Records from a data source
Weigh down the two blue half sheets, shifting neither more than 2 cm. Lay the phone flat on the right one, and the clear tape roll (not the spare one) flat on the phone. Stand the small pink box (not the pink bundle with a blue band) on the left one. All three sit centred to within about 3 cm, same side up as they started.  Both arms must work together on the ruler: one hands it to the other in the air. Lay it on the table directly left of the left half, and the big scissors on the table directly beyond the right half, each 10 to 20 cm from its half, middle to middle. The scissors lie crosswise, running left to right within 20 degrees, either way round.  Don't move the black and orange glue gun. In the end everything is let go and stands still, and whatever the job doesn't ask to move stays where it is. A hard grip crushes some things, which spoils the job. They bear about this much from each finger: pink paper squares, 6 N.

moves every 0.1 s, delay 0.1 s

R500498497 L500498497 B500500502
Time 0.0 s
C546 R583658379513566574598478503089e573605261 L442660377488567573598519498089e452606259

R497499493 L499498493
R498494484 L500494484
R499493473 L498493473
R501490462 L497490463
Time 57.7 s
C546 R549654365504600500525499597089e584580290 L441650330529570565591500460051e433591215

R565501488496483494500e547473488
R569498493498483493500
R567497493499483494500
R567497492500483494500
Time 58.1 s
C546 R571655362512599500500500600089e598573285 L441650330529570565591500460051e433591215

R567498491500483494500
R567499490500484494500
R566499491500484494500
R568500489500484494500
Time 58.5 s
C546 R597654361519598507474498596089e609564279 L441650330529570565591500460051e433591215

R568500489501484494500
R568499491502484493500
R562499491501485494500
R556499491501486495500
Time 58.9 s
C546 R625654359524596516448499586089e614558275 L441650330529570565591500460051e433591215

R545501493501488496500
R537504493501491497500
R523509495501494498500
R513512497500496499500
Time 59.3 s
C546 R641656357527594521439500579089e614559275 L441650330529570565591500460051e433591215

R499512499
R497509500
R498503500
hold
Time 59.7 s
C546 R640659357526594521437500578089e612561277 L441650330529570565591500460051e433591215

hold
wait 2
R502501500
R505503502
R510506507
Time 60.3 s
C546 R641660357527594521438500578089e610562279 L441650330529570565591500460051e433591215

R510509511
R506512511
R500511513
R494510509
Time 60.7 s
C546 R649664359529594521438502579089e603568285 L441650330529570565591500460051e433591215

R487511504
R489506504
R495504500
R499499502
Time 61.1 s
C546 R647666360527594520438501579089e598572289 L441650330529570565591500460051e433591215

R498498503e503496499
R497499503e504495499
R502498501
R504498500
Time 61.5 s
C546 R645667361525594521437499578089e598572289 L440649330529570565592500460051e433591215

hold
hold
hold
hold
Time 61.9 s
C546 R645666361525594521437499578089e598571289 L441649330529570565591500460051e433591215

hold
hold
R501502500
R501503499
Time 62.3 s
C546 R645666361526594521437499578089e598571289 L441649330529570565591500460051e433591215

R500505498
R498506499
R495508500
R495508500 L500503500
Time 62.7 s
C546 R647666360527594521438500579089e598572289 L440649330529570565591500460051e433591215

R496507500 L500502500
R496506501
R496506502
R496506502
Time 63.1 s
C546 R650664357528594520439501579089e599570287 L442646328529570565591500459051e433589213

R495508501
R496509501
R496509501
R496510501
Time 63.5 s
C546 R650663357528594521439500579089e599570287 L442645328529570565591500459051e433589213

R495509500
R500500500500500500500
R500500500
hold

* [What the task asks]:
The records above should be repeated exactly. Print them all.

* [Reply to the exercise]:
Weigh down the two blue half sheets, shifting neither more than 2 cm. Lay the phone flat on the right one, and the clear tape roll (not the spare one) flat on the phone. Stand the small pink box (not the pink bundle with a blue band) on the left one. All three sit centred to within about 3 cm, same side up as they started.  Both arms must work together on the ruler: one hands it to the other in the air. Lay it on the table directly left of the left half, and the big scissors on the table directly beyond the right half, each 10 to 20 cm from its half, middle to middle. The scissors lie crosswise, running left to right within 20 degrees, either way round.  Don't move the black and orange glue gun. In the end everything is let go and stands still, and whatever the job doesn't ask to move stays where it is. A hard grip crushes some things, which spoils the job. They bear about this much from each finger: pink paper squares, 6 N.

moves every 0.1 s, delay 0.1 s

R500498497 L500498497 B500500502
Time 0.0 s
C546 R583658379513566574598478503089e573605261 L442660377488567573598519498089e452606259

R497499493 L499498493
R498494484 L500494484
R499493473 L498493473
R501490462 L497490463
Time 57.7 s
C546 R549654365504600500525499597089e584580290 L441650330529570565591500460051e433591215

R565501488496483494500e547473488
R569498493498483493500
R567497493499483494500
R567497492500483494500
Time 58.1 s
C546 R571655362512599500500500600089e598573285 L441650330529570565591500460051e433591215

R567498491500483494500
R567499490500484494500
R566499491500484494500
R568500489500484494500
Time 58.5 s
C546 R597654361519598507474498596089e609564279 L441650330529570565591500460051e433591215

R568500489501484494500
R568499491502484493500
R562499491501485494500
R556499491501486495500
Time 58.9 s
C546 R625654359524596516448499586089e614558275 L441650330529570565591500460051e433591215

R545501493501488496500
R537504493501491497500
R523509495501494498500
R513512497500496499500
Time 59.3 s
C546 R641656357527594521439500579089e614559275 L441650330529570565591500460051e433591215

R499512499
R497509500
R498503500
hold
Time 59.7 s
C546 R640659357526594521437500578089e612561277 L441650330529570565591500460051e433591215

hold
wait 2
R502501500
R505503502
R510506507
Time 60.3 s
C546 R641660357527594521438500578089e610562279 L441650330529570565591500460051e433591215

R510509511
R506512511
R500511513
R494510509
Time 60.7 s
C546 R649664359529594521438502579089e603568285 L441650330529570565591500460051e433591215

R487511504
R489506504
R495504500
R499499502
Time 61.1 s
C546 R647666360527594520438501579089e598572289 L441650330529570565591500460051e433591215

R498498503e503496499
R497499503e504495499
R502498501
R504498500
Time 61.5 s
C546 R645667361525594521437499578089e598572289 L440649330529570565592500460051e433591215

hold
hold
hold
hold
Time 61.9 s
C546 R645666361525594521437499578089e598571289 L441649330529570565591500460051e433591215

hold
hold
R501502500
R501503499
Time 62.3 s
C546 R645666361526594521437499578089e598571289 L441649330529570565591500460051e433591215

R500505498
R498506499
R495508500
R495508500 L500503500
Time 62.7 s
C546 R647666360527594521438500579089e598572289 L440649330529570565591500460051e433591215

R496507500 L500502500
R496506501
R496506502
R496506502
Time 63.1 s
C546 R650664357528594520439501579089e599570287 L442646328529570565591500459051e433589213

R495508501
R496509501
R496509501
R496510501
Time 63.5 s
C546 R650663357528594521439500579089e599570287 L442645328529570565591500459051e433589213

R495509500
R500500500500500500500
R500500500
hold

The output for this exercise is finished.